Tatyana Larina (Eugene Onegin, by Aleksandr Pushkin) – Some readers will surely identify with Tanya, a shy and bookish girl who rejects the superficiality of society. When the charming dandy Eugene Onegin comes to dine at her family’s manor, however, she falls head-over-heels in love with him and writes him a letter expressing her adoration. He coolly rejects her. But years later, when she is a mature, married Moscow woman, he realizes his mistake and tries to win her over. Remembering her past and how she has been hurt, she rebuffs his advances. Essentially, Tatyana Larina embodies my long-standing fantasy of being able to tell my high school crushes who paid no attention to me, “Sorry, I’m not interested.”

Sofya Semyonovna Marmeladova (Crime and Punishment, by Fyodor Dostoevsky) – Sonya’s life is miserable—an alcoholic father who forced her into prostitution, few friends, no respect—but through her quiet, somewhat fanatical spirituality, she finds strength. This strength converts into a magnificent command over others, and without the influence of her gentle, serene, righteous force, Raskolnikov would never have found the power to confess to his eponymous crime.

Natalya Ilyinichna Rostova (War and Peace, by Leo Tolstoy) – Natasha Rostova is, in the context of War and Peace, the ideal Russian woman—and she is not a submissive, reticent, wifely type either.
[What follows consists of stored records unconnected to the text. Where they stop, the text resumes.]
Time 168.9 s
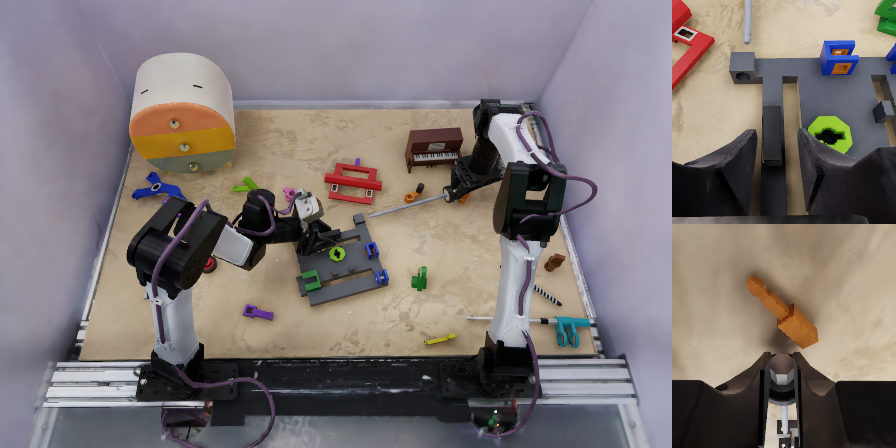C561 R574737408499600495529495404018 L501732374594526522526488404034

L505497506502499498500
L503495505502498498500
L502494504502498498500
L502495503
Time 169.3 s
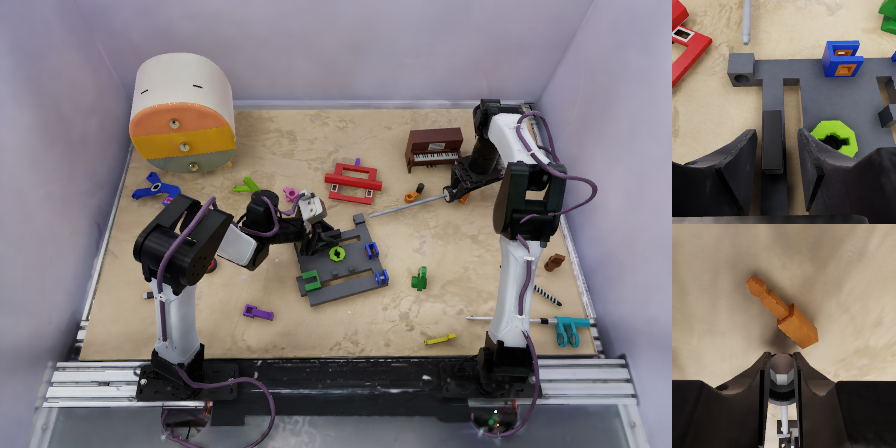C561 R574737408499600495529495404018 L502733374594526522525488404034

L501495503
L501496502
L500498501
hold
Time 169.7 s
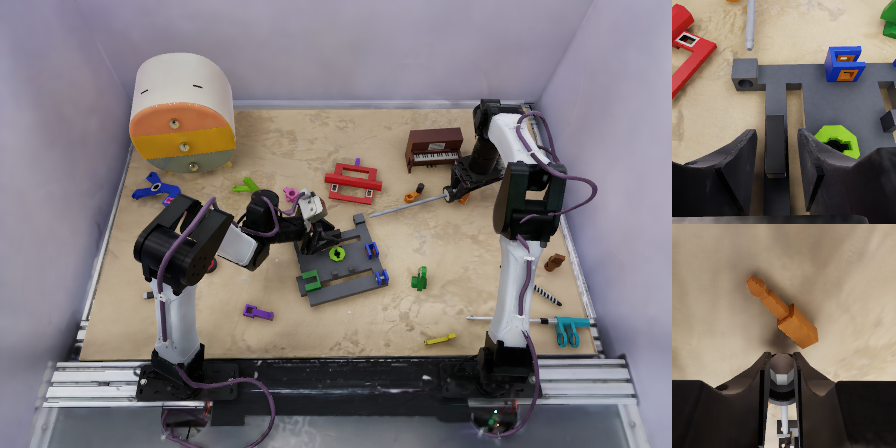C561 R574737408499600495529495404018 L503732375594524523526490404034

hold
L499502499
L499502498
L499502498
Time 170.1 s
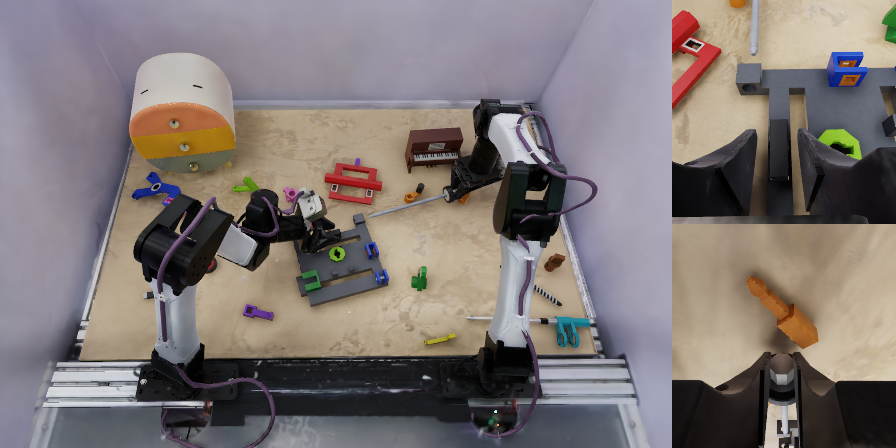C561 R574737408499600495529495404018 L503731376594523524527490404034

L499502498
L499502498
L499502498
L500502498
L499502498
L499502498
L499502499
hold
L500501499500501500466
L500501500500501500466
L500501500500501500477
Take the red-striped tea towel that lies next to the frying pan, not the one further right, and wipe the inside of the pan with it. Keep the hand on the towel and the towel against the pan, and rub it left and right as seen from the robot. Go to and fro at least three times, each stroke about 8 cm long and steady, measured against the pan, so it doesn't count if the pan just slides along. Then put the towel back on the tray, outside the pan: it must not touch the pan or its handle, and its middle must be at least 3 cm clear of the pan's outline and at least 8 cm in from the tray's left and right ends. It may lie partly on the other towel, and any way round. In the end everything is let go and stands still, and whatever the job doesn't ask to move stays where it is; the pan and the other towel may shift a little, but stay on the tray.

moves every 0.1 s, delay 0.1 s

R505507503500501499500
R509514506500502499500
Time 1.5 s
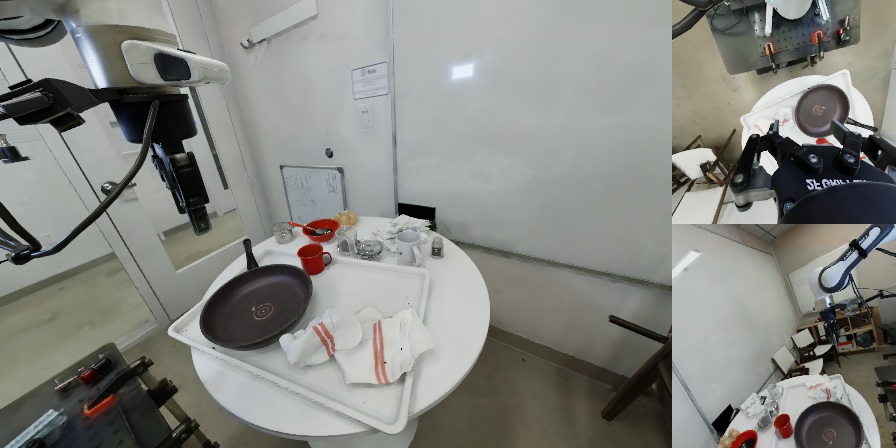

She is impulsive, spontaneous, full of life and light, always game to sing and laugh and make friends. As a young woman she is very beautiful, but once she becomes a mother, she cheerfully lets herself go and becomes dowdy and plump. This does not stop her husband Pierre from being madly in love with her. In fact, it is nigh impossible for anyone to read War and Peace without falling a little bit in love with Natasha.

Agrafena Aleksandrovna Svetlova (The Brothers Karamazov, by Fyodor Dostoevsky) – Agrafena is more commonly known as “Grushenka,” which translates to “little pear.” The nickname is appropriate, for Grushenka is a pear-shaped Russian beauty who holds an astounding power over the men in the community, even sparking a paramount rivalry between Dmitri Karamazov and his father Fyodor. She has amassed a small fortune through lending money and charging exorbitant rates of interest, and has pared down to an art form the manipulation of men using her feminine wiles. Though by today’s standards this may not be considered an admirable thing, during Dostoevsky’s life, feminine wiles were really all women had going for them. I say, more power to her.

--Emmaline Silverman

Photo: Audrey Hepburn as Natasha Rostova in the 1956 film adaptation of War and Peace.